How to serialize a Date using AVRO in Java
Asked Answered
P

3

18

I'm actually trying to serialize objects containing dates with Avro, and the deserialized date doesn't match the expected value (tested with avro 1.7.2 and 1.7.1). Here's the class I'm serializing :

import java.text.SimpleDateFormat;
import java.util.Date;

public class Dummy {
    private Date date;
    private SimpleDateFormat df = new SimpleDateFormat("dd/MM/yyyy hh:mm:ss.SSS");

    public Dummy() {
    }

    public void setDate(Date date) {
        this.date = date;
    }

    public Date getDate() {
        return date;
    }

    @Override
    public String toString() {
        return df.format(date);
    }
}

The code used to serialize / deserialize :

import java.io.ByteArrayOutputStream;
import java.io.IOException;
import java.util.Date;

import org.apache.avro.Schema;
import org.apache.avro.io.DatumReader;
import org.apache.avro.io.DatumWriter;
import org.apache.avro.io.Decoder;
import org.apache.avro.io.DecoderFactory;
import org.apache.avro.io.Encoder;
import org.apache.avro.io.EncoderFactory;
import org.apache.avro.reflect.ReflectData;
import org.apache.avro.reflect.ReflectDatumReader;
import org.apache.avro.reflect.ReflectDatumWriter;

public class AvroSerialization {

    public static void main(String[] args) {
        Dummy expected = new Dummy();
        expected.setDate(new Date());
        System.out.println("EXPECTED: " + expected);
        Schema schema = ReflectData.get().getSchema(Dummy.class);
        ByteArrayOutputStream baos = new ByteArrayOutputStream();
        Encoder encoder = EncoderFactory.get().binaryEncoder(baos, null);
        DatumWriter<Dummy> writer = new ReflectDatumWriter<Dummy>(schema);
        try {
            writer.write(expected, encoder);
            encoder.flush();
            Decoder decoder = DecoderFactory.get().binaryDecoder(baos.toByteArray(), null);
            DatumReader<Dummy> reader = new ReflectDatumReader<Dummy>(schema);
            Dummy actual = reader.read(null, decoder);
            System.out.println("ACTUAL: " + actual);
        } catch (IOException e) {
            System.err.println("IOException: " + e.getMessage());
        }
    }
}

And the output :

EXPECTED: 06/11/2012 05:43:29.188
ACTUAL: 06/11/2012 05:43:29.387

Is it related to a known bug, or is it related to the way I'm serializing the object ?

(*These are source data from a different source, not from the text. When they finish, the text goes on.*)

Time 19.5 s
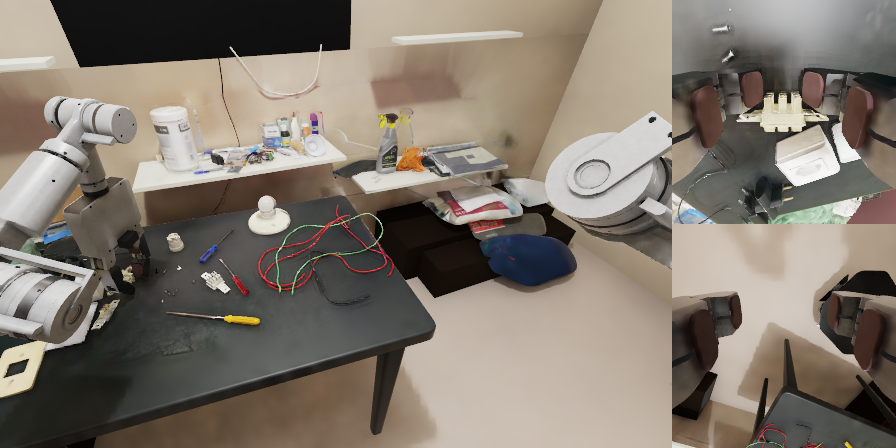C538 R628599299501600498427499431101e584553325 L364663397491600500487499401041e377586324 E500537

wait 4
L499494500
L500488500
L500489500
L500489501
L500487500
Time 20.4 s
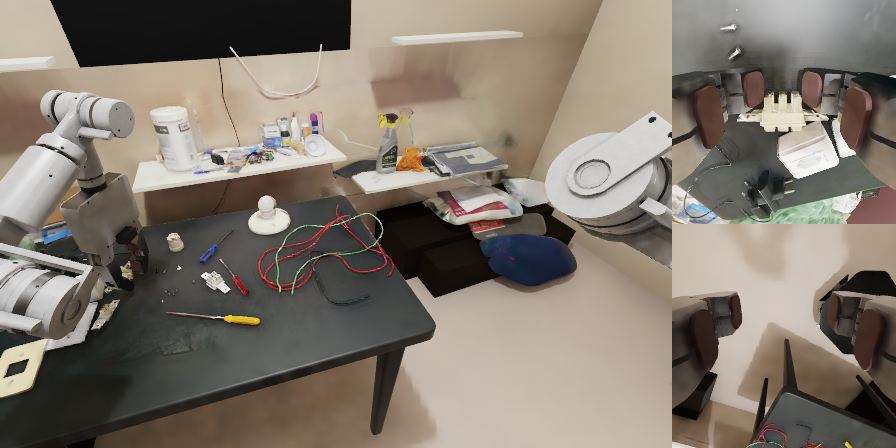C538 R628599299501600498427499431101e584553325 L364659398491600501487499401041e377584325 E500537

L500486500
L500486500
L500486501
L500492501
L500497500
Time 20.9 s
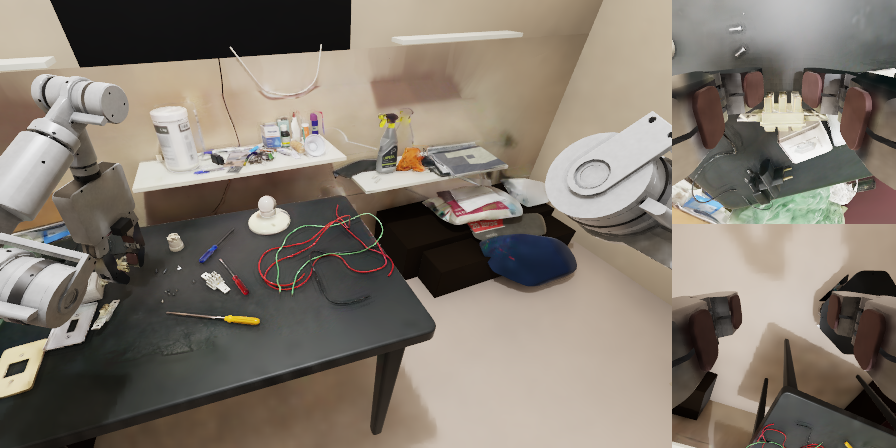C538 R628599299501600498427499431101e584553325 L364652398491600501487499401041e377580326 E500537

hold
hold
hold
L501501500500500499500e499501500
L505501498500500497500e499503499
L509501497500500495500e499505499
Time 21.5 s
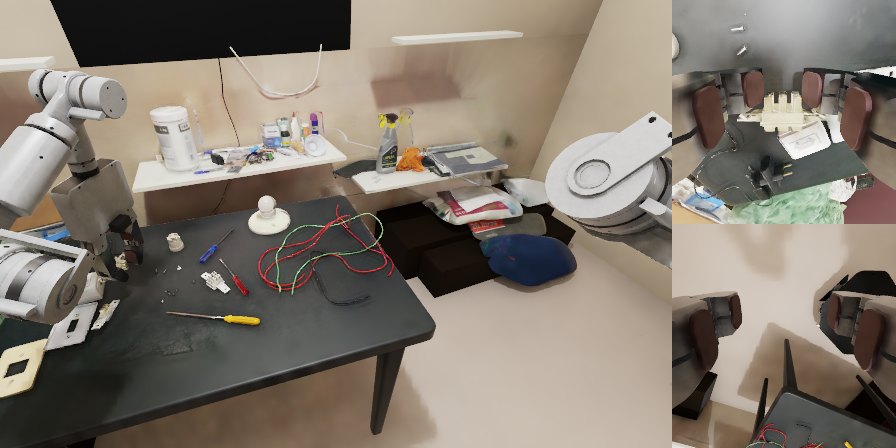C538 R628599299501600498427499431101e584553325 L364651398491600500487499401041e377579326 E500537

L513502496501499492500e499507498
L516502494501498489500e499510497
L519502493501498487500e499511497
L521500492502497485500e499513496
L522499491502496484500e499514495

Peterpeterborough answered 6/11, 2012 at 16:47 Comment(2)
I know I'm not answering your question, but I wouldn't use a static SimpleDateFormat. It's not a thread-safe class and consequently will give you unreliable results in a threaded environmentNoseband
Thank you for the comment, this is actually not a production code, but only a test class I developed in order to expose my problem. Anyway you're right, so I removed the static modifier ;)Peterpeterborough
D
7

I think AVRO doesn't serialize date at this point. What I would do is to wrap it in another class and store at as a long (date.gettime()) while avro folks add this feature. And the reason that you see different Date values is that every time that you (and avro) create a Date object, it initializes the Date with the current System time.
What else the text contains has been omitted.